As we have seen, energy needs to be right priced. That is, the waste factor needs to be priced in the calculus of valuation of fuel. Make no mistake about it, we're paying for that waste as we speak. Lets do some back of the envelope calculations:
- US defense budget (2006) - ~ 600 billion $ (I'm rounding the numbers for current purposes)
- supplemental defense budget for fighting two wars in Iraq and Afghanistan (2006) 100 billion
- additional defense relation budget, e.g. homeland security, intelligence services (domestic and foreign), law enforcement (domestic and foreign), etc. (2006) - say 100 billion (for the sake of argument, I don't have the exact breakdown)
- FEMA and other expenditures for disasters such as hurricane Katerina, Wilma, etc (2006)- 100 + billion

So that is ~900 billion $ that was spent in 2006 to support our fossil fuel habits that came out of general revenue taxes.
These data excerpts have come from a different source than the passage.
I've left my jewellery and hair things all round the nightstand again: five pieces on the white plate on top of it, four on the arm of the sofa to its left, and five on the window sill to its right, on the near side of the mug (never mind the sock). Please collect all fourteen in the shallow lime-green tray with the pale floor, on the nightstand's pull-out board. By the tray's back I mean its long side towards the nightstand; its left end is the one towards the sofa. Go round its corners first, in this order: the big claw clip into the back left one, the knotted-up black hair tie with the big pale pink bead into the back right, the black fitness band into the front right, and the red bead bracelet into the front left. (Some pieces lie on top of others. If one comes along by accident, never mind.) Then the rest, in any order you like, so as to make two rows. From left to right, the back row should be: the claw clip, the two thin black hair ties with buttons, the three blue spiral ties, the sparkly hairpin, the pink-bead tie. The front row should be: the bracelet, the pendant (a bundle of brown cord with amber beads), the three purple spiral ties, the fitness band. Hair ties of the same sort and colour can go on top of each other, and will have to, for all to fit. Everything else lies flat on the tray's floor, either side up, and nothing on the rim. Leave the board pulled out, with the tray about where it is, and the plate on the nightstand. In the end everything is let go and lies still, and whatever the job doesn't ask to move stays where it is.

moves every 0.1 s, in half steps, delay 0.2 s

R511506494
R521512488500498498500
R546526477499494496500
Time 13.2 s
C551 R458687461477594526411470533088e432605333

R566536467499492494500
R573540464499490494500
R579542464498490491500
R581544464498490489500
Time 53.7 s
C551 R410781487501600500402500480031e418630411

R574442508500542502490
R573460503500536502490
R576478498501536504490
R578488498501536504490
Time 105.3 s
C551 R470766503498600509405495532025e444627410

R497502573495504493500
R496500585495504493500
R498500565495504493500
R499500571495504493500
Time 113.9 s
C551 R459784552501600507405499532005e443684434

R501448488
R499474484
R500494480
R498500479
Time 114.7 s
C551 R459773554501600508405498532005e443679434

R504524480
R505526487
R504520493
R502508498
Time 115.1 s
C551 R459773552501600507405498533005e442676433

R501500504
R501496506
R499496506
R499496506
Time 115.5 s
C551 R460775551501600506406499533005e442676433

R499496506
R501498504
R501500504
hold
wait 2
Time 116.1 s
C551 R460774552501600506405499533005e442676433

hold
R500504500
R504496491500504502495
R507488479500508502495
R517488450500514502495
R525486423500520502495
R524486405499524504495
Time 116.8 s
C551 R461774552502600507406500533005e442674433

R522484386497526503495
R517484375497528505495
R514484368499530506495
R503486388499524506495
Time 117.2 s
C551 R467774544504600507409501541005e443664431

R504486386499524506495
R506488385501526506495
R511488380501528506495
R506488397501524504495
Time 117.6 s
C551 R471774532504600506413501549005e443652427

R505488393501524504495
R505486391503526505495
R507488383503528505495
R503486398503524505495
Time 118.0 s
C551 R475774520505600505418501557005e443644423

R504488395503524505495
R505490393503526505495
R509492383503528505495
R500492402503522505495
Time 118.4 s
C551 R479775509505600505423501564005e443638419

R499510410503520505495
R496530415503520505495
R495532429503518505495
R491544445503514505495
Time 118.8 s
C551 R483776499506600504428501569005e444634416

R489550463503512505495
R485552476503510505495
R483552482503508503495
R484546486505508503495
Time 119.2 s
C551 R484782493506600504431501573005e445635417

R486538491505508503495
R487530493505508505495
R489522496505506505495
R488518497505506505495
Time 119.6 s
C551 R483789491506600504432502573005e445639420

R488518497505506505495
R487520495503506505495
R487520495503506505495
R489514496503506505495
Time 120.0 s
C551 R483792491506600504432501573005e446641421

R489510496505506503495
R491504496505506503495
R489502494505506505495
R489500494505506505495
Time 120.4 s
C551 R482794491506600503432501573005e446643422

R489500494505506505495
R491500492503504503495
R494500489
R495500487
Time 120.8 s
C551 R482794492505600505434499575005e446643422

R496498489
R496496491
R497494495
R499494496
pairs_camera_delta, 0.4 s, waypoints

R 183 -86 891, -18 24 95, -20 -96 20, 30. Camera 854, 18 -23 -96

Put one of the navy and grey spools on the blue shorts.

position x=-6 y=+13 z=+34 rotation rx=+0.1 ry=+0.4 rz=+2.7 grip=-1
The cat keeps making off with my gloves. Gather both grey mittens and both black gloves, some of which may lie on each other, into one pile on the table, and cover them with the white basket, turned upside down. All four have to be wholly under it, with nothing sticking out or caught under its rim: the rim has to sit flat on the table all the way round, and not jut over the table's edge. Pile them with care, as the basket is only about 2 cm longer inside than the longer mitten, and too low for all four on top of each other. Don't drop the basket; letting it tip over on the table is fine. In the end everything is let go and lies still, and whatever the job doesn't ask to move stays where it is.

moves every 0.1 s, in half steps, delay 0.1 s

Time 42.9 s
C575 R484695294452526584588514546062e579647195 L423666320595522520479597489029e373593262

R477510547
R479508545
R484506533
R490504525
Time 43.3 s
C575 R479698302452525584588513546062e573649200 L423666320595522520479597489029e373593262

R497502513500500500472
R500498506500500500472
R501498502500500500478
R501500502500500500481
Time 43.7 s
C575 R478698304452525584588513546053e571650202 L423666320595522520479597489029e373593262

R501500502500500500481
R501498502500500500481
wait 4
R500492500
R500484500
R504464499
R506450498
To give you a sense of size for this, the entire US individual income tax for 2006 was ~900 billion. So one can argue that we are spending our entire income tax revenue to support our fossil fuel habit, that is not reflected in the price of fossil fuel. Now consider this. Say the taxpaying population in the US is ~200 million people, then the average individual income tax is something like ~500$/month (again I'm rounding the numbers). So a family of 4, with two wage earners may be paying ~600$/month in direct energy bills and ~1000$/month in indirect bills through their general revenue taxes.
Suppose we right priced the cost of fossil fuels, that is we shifted the cost from general revenue to direct expense of the fuels. That can be relatively easily done. In a typical electric bill you pay a baseline up to a certain amount of kwh use, and then the price/kwh goes up. Suppose we shifted the cost of consumption from a general revenue tax to say fossil fuel consumption/pollution tax on top of the electric bill in a progressive manner, the higher your consumption/pollution levels the higher the taxes. You can do the same thing with natural gas supply, heating oil supply, even coal supply (gasoline would be significantly harder to progressively tax because there is no easy way to find out who is consuming how much per month).
That would do two crucial things, one is to stabilize the price of fossil fuels rightly and predictably. You see, say you are a Wall Street type who wants to invest in renewable energy resources or in a ZEH development, you calculate your return on investment based on say $65/barrel oil. But who is to say the price wouldn't tank to say $40 or less, it has before. In the 70, because of energy embargoes, price of energy spiked up, hell at times there was no gas available at any price. That spurred all manners of interests and investments in renewable resources, a brand new Department of Energy went up. Within 10 years gas prices tanked to 99 cents/gallon and practically all investments and interests in renewable energy fizzled out. This uncertainty and risk is critical in investment decisions. Right pricing fossil fuel costs stabilizes the spiky nature of fossil fuels, and takes the uncertainty out of the calculus.
The other crucial thing that this right pricing policy addresses is the progressive nature of consumption. The higher the consumption, the higher the cost. Think about it, if you live in a one or two bedroom condo in a city with mass transit, you maybe already at ~2000 koe target. If you are a family of 4 living in a ~1500-2000 square foot house and use mass transit, you maybe at ~3000 koe.What you are then subsidizing is the cost of energy for the 2 people that live in a 10000 square foot McMansion, that dive 100 miles a day and live a jet set life (with maybe a boat or two), they would be maybe at ~20000 koe level.
So if we take the indirect fossil fuel costs out of our general tax bill, and put it in as the fuel tax bill, where it belongs, then we'll open all manners of investment opportunities in alternative fuels, ZEH projects, etc.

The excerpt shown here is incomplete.